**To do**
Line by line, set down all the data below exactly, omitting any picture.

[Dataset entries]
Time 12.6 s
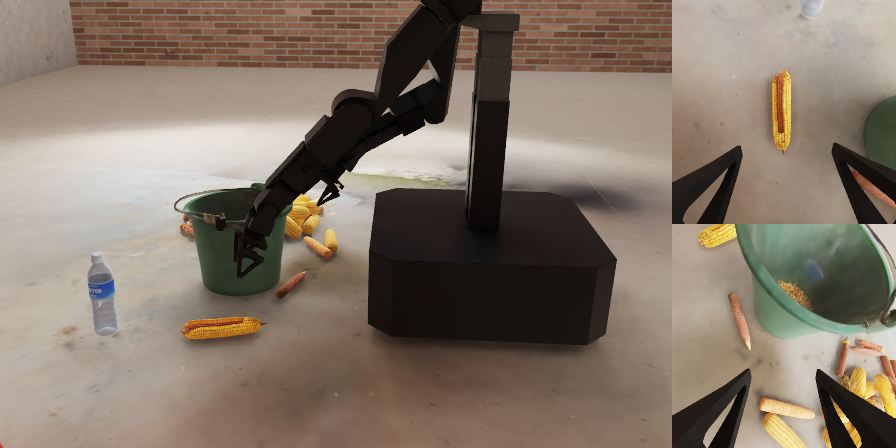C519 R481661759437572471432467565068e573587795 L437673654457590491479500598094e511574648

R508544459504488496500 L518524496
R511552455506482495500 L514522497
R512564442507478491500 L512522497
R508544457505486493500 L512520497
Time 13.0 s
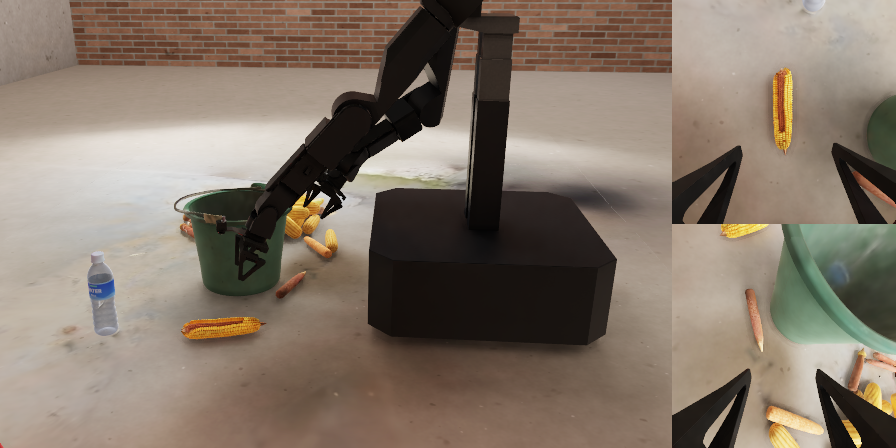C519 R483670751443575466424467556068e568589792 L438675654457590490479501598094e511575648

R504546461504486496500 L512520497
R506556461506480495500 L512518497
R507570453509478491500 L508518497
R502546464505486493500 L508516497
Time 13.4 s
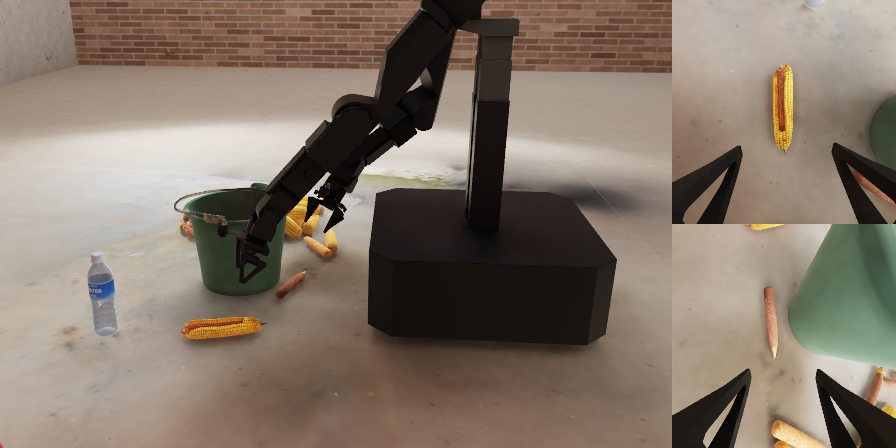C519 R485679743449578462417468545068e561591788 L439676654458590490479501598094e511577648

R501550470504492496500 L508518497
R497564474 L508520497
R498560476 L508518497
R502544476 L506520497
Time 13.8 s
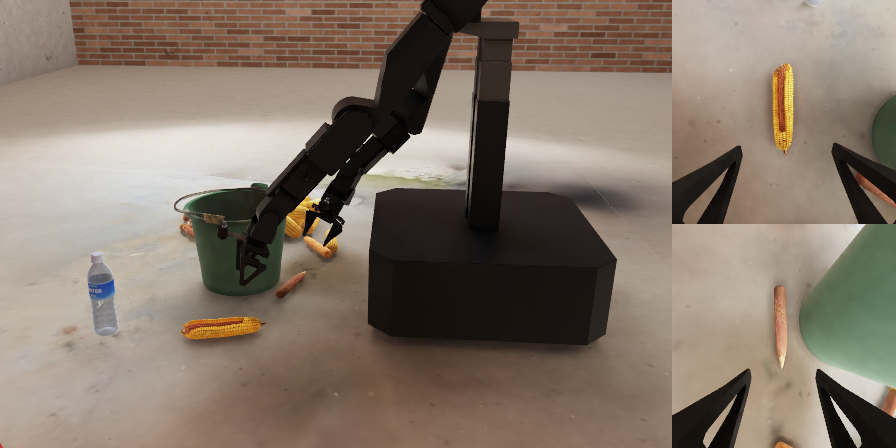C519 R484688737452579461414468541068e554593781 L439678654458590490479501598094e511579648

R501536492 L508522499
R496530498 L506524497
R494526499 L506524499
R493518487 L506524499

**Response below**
Time 12.6 s
C519 R481661759437572471432467565068e573587795 L437673654457590491479500598094e511574648

R508544459504488496500 L518524496
R511552455506482495500 L514522497
R512564442507478491500 L512522497
R508544457505486493500 L512520497
Time 13.0 s
C519 R483670751443575466424467556068e568589792 L438675654457590490479501598094e511575648

R504546461504486496500 L512520497
R506556461506480495500 L512518497
R507570453509478491500 L508518497
R502546464505486493500 L508516497
Time 13.4 s
C519 R485679743449578462417468545068e561591788 L439676654458590490479501598094e511577648

R501550470504492496500 L508518497
R497564474 L508520497
R498560476 L508518497
R502544476 L506520497
Time 13.8 s
C519 R484688737452579461414468541068e554593781 L439678654458590490479501598094e511579648

R501536492 L508522499
R496530498 L506524497
R494526499 L506524499
R493518487 L506524499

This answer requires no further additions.